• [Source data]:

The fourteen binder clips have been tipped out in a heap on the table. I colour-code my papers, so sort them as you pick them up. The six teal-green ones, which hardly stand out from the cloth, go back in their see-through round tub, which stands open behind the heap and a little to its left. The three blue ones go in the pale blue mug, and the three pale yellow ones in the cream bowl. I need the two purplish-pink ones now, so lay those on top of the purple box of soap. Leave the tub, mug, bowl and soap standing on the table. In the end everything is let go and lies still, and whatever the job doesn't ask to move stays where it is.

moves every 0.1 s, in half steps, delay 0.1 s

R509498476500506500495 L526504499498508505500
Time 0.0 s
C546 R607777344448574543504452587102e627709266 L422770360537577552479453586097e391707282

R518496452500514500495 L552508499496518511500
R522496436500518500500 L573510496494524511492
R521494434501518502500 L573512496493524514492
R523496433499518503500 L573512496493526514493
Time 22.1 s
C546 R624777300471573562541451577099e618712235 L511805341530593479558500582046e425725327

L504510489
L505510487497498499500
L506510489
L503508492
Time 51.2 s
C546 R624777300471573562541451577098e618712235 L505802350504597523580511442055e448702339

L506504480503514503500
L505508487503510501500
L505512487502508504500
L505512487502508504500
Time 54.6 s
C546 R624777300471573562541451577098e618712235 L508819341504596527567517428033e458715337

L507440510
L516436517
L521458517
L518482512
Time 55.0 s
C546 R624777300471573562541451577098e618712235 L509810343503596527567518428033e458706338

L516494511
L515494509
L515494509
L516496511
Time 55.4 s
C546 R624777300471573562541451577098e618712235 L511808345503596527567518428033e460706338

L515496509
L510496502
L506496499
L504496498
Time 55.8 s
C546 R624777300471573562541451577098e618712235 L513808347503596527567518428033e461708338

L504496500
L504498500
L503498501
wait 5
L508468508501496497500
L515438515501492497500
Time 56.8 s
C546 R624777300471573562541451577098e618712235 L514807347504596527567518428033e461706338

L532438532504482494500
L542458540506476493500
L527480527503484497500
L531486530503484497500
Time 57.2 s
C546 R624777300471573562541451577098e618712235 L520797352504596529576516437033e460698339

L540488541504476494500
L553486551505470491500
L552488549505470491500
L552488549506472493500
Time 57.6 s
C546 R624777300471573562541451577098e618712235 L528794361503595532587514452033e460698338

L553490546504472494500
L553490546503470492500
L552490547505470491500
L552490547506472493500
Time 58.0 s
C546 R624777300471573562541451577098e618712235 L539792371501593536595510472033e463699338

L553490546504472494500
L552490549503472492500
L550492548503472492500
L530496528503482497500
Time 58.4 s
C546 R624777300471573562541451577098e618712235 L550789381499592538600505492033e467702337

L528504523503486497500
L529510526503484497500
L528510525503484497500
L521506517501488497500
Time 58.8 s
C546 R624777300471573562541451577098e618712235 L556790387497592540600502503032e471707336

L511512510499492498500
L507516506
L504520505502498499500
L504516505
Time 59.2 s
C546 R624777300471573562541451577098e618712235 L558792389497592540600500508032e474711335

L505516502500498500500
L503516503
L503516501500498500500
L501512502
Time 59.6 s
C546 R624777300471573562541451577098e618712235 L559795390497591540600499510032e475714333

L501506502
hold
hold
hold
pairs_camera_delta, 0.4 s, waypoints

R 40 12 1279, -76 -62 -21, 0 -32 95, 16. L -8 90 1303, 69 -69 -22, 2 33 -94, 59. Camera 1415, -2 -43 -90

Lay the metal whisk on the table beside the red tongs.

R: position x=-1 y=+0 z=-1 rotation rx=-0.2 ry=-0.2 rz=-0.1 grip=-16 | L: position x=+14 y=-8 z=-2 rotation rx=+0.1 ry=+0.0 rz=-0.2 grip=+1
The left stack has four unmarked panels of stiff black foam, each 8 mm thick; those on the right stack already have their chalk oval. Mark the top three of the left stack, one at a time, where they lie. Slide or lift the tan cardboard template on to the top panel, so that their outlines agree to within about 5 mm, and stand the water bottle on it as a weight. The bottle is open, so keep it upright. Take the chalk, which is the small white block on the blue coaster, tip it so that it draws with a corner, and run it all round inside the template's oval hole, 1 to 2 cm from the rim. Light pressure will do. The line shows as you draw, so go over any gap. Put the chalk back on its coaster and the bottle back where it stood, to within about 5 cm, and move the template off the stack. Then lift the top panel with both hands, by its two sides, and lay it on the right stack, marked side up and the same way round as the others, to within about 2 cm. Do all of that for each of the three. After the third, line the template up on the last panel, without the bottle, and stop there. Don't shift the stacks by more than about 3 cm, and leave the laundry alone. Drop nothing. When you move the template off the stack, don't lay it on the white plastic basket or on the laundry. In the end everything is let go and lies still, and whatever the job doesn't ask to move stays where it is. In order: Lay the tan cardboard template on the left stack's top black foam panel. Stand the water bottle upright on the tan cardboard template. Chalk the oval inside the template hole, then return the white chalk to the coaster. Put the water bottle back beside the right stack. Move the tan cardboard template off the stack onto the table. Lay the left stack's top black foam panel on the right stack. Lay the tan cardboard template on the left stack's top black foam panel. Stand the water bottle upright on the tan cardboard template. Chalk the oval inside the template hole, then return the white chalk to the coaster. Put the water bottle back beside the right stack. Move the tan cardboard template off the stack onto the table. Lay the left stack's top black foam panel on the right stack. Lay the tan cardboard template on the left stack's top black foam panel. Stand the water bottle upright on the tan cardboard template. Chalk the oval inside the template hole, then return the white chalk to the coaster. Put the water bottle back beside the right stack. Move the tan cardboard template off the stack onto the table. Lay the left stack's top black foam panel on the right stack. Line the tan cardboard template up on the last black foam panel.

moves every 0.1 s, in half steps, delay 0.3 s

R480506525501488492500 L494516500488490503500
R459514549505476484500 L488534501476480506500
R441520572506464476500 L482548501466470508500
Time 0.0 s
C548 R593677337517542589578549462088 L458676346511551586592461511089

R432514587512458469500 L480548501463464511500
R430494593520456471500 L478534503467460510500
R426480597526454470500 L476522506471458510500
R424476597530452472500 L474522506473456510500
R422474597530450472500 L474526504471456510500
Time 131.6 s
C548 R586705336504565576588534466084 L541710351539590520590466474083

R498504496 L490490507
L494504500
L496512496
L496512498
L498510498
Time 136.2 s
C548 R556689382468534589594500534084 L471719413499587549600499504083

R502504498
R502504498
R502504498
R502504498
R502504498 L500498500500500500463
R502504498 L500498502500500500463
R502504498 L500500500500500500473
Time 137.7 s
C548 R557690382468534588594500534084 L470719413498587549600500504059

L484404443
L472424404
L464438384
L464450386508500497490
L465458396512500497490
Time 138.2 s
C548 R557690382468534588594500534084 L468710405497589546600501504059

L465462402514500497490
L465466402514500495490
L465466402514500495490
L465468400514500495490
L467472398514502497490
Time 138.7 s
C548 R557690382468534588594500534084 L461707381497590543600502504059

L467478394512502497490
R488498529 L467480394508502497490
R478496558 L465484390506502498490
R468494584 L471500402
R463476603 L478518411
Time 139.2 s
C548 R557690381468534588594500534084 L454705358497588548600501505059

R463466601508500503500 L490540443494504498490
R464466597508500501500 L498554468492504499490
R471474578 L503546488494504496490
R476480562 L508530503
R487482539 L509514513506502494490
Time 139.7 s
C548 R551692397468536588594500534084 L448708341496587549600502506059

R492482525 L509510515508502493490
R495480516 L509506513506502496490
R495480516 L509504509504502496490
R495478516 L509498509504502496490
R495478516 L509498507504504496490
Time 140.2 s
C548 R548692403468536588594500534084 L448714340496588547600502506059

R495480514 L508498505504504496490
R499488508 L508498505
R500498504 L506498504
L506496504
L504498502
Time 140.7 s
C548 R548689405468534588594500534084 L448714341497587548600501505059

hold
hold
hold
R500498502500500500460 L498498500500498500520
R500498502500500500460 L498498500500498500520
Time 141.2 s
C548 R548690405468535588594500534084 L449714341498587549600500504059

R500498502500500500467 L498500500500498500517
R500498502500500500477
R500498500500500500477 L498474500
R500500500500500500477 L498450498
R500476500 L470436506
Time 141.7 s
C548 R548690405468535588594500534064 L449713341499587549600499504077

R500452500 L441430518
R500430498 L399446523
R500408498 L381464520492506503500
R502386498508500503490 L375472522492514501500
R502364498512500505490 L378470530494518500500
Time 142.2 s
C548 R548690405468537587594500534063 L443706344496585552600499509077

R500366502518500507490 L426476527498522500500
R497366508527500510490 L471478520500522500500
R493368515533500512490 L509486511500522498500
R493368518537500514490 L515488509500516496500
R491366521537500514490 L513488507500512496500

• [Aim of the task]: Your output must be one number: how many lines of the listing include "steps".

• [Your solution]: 2